You can capture following type of changes done to a database table:

  • Insert operations

  • Update operations

  • Delete operations (available for Listening mode only)

Tutorial steps

Listening mode

Before you begin:

  • You need to have access to a MySQL instance.
  • Enable binary logging in the MySQL server. For detailed instructions, see Enabling the Binlog tutorial by debezium.
  • Add the MySQL JDBC driver into the <SI_HOME>/lib directoryas follows:
    1. Download the MySQL JDBC driver from the MySQL site.
    2. Unzip the archive.
    3. Copy the mysql-connector-java-5.1.45-bin.jar to the <SI_HOME>/lib directory.
    4. Start the SI server.
  • Once you install MySQL and start the MySQL server, create the database and the database table you require as follows:
    1. Let's create a new database in the MySQL server which you are to use throughout this tutorial.
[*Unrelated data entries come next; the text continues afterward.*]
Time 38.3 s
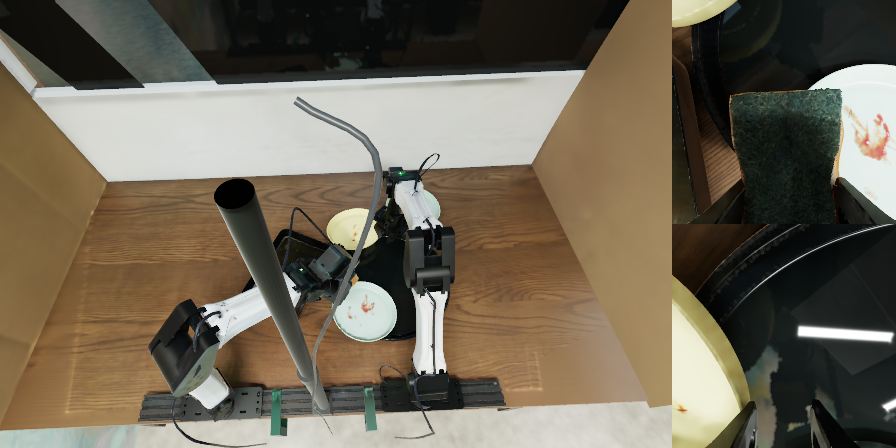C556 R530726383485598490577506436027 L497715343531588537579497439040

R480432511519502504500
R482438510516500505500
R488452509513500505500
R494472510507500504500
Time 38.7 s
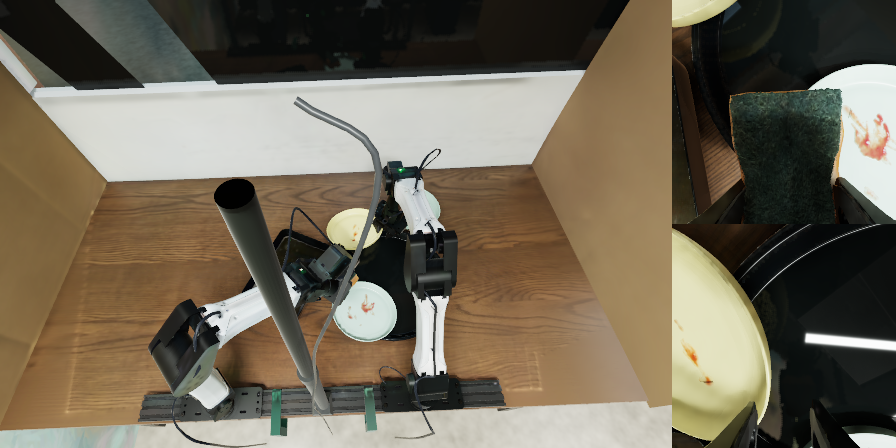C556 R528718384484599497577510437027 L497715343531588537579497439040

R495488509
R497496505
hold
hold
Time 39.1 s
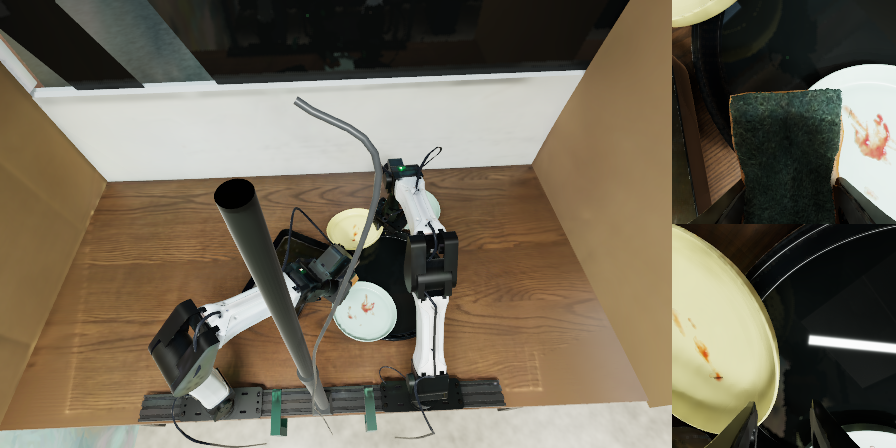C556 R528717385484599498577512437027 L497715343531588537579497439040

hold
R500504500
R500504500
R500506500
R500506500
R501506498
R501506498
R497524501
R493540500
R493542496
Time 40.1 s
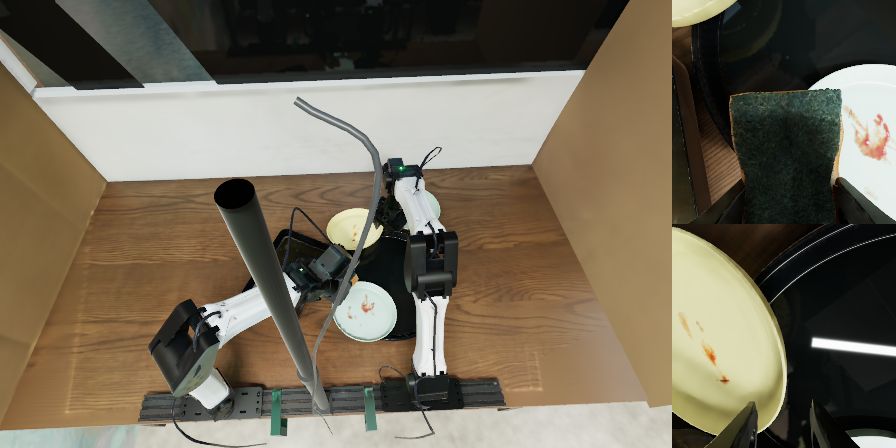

To do this, execute the following query.
      CREATE SCHEMA production;
    2. Create a new user by executing the following SQL query.
      GRANT SELECT, RELOAD, SHOW DATABASES, REPLICATION SLAVE, REPLICATION CLIENT ON *.* TO 'wso2si' IDENTIFIED BY 'wso2';
    3. Switch to the production database and create a new table, by executing the following queries:
      use production;
      CREATE TABLE SweetProductionTable (name VARCHAR(20),amount double(10,2));

Capturing inserts

Now you can write a simple Siddhi application to monitor the SweetProductionTable for insert operations.
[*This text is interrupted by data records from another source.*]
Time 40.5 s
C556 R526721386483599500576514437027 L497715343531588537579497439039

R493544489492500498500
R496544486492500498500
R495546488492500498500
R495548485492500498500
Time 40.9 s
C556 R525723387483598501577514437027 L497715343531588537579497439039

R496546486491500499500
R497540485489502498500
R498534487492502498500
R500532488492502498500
  1. Open a text file and copy-paste following application into it.

    @App:name('CDCListenForInserts')
    
    @App:description('Capture MySQL Inserts using CDC listening mode.')
    
    @source(type = 'cdc', url = 'jdbc:mysql://localhost:3306/production', username = 'wso2si', password = 'wso2', table.name = 'SweetProductionTable', operation = 'insert',
        @map(type = 'keyvalue'))
    define stream InsertSweetProductionStream (name string, amount double);
    
    @sink(type = 'log')
    define stream LogStream (name string, amount double);
    
    @info(name = 'query')
    from InsertSweetProductionStream
    select *
    insert into LogStream;
    Here the url parameter has the value jdbc:mysql://localhost:3306/production. Change it to point to your MySQL server.

  2. Save this file as CDCListenForInserts.siddhi in the <SI_HOME>/wso2/server/deployment/siddhi-files directory.

    Info

    This Siddhi application captures all the inserts made to the SweetProductionTable database table and logs them.

  3. Now let's perform an insert operation on the MySQL table by executing the following MySQL query on the database:

    insert into SweetProductionTable values('chocolate',100.0);

    The following log appears in the SI console:

    INFO {org.wso2.siddhi.core.stream.output.sink.LogSink} - CDCWithListeningMode : logStream : Event{timestamp=1563200225948, data=[chocolate, 100.0], isExpired=false}

Capturing updates

Now you can write a Siddhi application to monitor the SweetProductionTable for update operations.

  1. Open a text file and copy-paste following application into it.

    @App:name('CDCListenForUpdates')
    
    @App:description('Capture MySQL Updates using CDC listening mode.')
    
    @source(type = 'cdc', url = 'jdbc:mysql://localhost:3306/production', username = 'wso2si', password = 'wso2', table.name = 'SweetProductionTable', operation = 'update',
        @map(type = 'keyvalue'))
    define stream UpdateSweetProductionStream (before_name string, name string, before_amount double, amount double);
    
    @sink(type = 'log')
    define stream LogStream (before_name string, name string, before_amount double, amount double);
    
    @info(name = 'query')
    from UpdateSweetProductionStream
    select *
    insert into LogStream;
  2. Save this file as CDCListenForUpdates.siddhi in the <SI_HOME>/wso2/server/deployment/siddhi-files directory.

    Info

    This Siddhi application captures all the updates to the SweetProductionTable database table and logs them.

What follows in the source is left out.